Move SOI to HUD (if possible) [Num-Shift-8] Cycle through left MFDs [Num-Shift-4] Switch SOI between MFDs [Num-Shift-2] Cycle through right MFDs [Num-Shift-6]
COUNTERMEASURES MANAGEMENT SWITCH
CMS information and operation is classified. We can assume that it controls ECM and flare/chaff operations. Therefore, the following setup is suggested:
Run selected EWS program [x] Decrease EWS program [SHF-q] Toggle jammer [J] Increase EWS program [SHF-w]

CURSOR/ENABLE SWITCH

The Cursor/Enable switch [Shift-n] on the TQS is the Z-axis of the slewing cursors used to move the radar or the weapon video view. Depressing the Cursor/Enable switch with an AIM-9L/M, AIM-120, or AGM-65 selected will change the BORE/SLAVE option. For AIM-9L/M and AIM-120, the BORE/SLAVE option is changed only as long as the switch is held depressed. For the AGM-65, a permanent change of BORE/SLAVE (PRE/VIS/BORE) occurs.

RADAR RANGE KNOB

In the real jet, the radar range knob on the throttle has a combined, mode-dependent function: It is used to control the radar range in A-A mode and the radar map gain in A-G. With SP3, this is now properly implemented: press [Ctrl-F3] to simulate turning the radar range knob down (clockwise), and [Ctrl-F4] to turn it up (counter-clockwise).

Training Missions

TRAINING
The training missions are an easy introduction to some of the most important new features in SuperPAK. They give you a calm and peaceful training environment where you can learn about the new avionics and other exciting new options. After these missions, you will be well prepared for the heat of the battle in a tactical engagement or a campaign mission!
MISSION SP01: RAMP START / ENGINE STARTUP
When committing to a mission, you have a new option in addition to TAXI and TAKEOFF: Choosing RAMP puts you in the cold jet with all systems turned off. It's your job to get this baby running! To have enough time to power up the avionics, align the INS and start the engine, you must commit at least 15 minutes before takeoff. Capitalized letters in brackets (A) denote the cockpit panel where the switch can be found, as noted on the drawing below. Text in Grey denotes additional information and checks that are not mandatory for successful startup. And check out the interactive "SP3 Ramp Start Trainer" in the Falcon 4 folder!
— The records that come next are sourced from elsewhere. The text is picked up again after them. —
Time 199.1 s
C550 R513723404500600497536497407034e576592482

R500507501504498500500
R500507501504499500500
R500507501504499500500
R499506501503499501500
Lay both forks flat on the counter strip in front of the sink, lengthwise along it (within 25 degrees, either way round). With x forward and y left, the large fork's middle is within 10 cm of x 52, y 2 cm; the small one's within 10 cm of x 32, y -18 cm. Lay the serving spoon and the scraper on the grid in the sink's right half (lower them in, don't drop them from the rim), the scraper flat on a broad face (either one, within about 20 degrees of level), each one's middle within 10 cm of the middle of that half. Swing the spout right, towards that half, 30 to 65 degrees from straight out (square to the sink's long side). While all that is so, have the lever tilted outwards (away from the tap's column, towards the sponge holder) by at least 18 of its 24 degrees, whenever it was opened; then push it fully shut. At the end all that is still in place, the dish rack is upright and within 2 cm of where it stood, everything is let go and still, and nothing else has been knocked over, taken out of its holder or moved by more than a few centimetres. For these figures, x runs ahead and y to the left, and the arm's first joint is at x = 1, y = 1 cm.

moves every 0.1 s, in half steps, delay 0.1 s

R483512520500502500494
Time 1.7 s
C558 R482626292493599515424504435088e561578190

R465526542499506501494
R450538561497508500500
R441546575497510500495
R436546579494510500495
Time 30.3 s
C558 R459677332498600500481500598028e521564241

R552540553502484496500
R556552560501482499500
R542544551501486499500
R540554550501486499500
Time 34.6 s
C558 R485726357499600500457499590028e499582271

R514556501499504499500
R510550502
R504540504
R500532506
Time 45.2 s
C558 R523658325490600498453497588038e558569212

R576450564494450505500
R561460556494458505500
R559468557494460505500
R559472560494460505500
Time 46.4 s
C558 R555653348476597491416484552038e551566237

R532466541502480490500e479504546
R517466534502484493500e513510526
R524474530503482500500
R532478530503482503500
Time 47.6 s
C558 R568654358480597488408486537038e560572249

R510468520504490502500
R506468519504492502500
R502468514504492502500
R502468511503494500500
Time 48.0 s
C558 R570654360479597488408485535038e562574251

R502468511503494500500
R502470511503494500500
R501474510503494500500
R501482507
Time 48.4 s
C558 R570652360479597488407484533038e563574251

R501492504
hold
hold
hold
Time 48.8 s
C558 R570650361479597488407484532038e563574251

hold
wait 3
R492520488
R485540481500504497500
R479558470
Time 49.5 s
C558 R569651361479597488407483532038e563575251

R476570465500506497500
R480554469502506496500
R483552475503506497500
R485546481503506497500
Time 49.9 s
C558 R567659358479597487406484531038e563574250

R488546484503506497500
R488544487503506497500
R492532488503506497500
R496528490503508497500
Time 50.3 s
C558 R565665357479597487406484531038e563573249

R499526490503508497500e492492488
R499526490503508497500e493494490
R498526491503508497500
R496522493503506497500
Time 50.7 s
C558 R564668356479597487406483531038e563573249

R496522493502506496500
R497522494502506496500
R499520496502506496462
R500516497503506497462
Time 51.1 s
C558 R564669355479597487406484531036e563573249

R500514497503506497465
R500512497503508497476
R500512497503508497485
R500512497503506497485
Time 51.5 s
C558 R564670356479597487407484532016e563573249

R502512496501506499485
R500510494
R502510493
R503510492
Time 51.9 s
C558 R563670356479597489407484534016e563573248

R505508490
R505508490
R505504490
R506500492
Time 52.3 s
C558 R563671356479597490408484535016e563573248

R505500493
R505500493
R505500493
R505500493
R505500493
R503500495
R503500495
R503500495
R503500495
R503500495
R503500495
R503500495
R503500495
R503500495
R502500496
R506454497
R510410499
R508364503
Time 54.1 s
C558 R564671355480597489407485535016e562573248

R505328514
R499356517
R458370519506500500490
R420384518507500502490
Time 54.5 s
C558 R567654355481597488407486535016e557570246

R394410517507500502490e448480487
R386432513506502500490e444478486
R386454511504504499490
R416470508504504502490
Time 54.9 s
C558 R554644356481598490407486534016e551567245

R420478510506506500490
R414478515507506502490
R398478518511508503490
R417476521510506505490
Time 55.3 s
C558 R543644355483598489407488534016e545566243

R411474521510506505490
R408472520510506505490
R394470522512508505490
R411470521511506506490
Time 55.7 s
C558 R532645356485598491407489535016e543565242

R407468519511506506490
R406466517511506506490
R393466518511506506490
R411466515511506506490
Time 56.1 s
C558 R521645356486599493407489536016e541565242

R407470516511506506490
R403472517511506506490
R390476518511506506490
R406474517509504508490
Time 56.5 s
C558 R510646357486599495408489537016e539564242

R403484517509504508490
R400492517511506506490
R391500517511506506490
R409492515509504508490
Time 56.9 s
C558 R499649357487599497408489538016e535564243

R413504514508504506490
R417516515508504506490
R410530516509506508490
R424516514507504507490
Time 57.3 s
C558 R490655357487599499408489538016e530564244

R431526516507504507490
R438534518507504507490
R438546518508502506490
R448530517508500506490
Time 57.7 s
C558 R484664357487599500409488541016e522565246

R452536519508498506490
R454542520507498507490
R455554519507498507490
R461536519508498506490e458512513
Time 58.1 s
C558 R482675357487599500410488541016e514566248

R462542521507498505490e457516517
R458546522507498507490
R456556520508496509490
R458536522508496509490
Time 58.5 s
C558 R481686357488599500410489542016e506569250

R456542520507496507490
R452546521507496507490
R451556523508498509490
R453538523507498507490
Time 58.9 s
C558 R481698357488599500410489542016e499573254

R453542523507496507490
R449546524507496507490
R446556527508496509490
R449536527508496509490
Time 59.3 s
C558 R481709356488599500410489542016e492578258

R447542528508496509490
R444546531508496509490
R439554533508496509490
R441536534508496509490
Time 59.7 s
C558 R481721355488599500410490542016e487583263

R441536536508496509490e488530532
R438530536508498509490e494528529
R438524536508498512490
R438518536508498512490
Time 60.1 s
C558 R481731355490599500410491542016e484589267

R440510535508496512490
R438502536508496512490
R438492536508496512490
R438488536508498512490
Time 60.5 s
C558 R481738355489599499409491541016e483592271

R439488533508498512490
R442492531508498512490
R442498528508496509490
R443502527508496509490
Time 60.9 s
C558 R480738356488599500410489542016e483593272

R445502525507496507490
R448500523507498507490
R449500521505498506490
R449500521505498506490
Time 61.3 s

The first step is to prepare the jet for engine startup: (C) Set the parking brake - we don't want the jet to roll off once the engine is running! (B) Set the switch on the ELEC panel to MAIN PWR to power the systems. (D) This activates various warning lights - ignore them for now: ELEC SYS, SEC ON and SEAT NOT ARMED on the warning panel, HYD OIL ON on the right eyebrow panel. (B) Go to the external lights panel, set the master switch to NORM and turn anti-collision lights to ON. Switch the position lights on Wing Trail and Fuselage to BRT and set them to FLASH. (B) Set MASTER FUEL to ON and ENG FEED to NORM. (B) Check that the EPU switch is set to NORMAL. (E) Check that the Fuel Readout Switch (FUEL QTY SEL) is set to NORM. (G) Set the AIR SOURCE to NORM.
Now the engine can be started: Move your throttle to idle. (B) Set the JFS to START2. You can now hear the engine spinning up. (D) While the engine starts, the RPM needle begins to move. As soon as it goes over 20%, advance the throttle to 50% and. (C).toggle the idle detent switch on the throttle. The engine RPM will now increase to the current throttle setting (e.g. 70%). (B) Check that the JFS has switched itself OFF. The HYD OIL warning light should have switched off between 25% and 70% RPM.
With the engine running at idle, power up the avionics: (G) Turn on FCC, SMS, UFC, MFD, GPS and DL. (G) Set the INS to ALIGN NORM. The gyroscopes will begin to spin up. The INS will be fully aligned after about 8 minutes. (F) Power on the left and right hardpoints, turn on the FCR and set RDR ALT to STBY. (F) Enable the flight path marker by setting the ATT/FPM switch from OFF to FPM. (D) Turn on the HUD using the SYM knob (press multiple times to increase brightness). (D) Observe the INS status in the DED: The first line shows status and remaining time, starting at "0.0/99". It will be fully aligned when the status reaches "10.0". (E) Check that no flags are shown anymore on the ADI, VVI or AOA displays. (A) Check that trim is reset. (B) Adjust audio volumes for COMM1, COMM2, MSL and THREAT audio. (C) Power the EWS: Set THREAT WARN AUX, EWS PWR, EWS JMR, EWS CHAFF, EWS FLARES to ON. Then switch EWS MODE to MAN. Arm the ejection seat. (G) Once INS is fully aligned, enable it by switching to NAV on the avionics power panel. (F) Set RDR ALT to ON. (C) Switch the landing lights ON and the PARKING BRAKE to OFF. (D) Enable Nose Wheel Steering (NWS) to taxi [Shift-/ (the key left of the right Shift)].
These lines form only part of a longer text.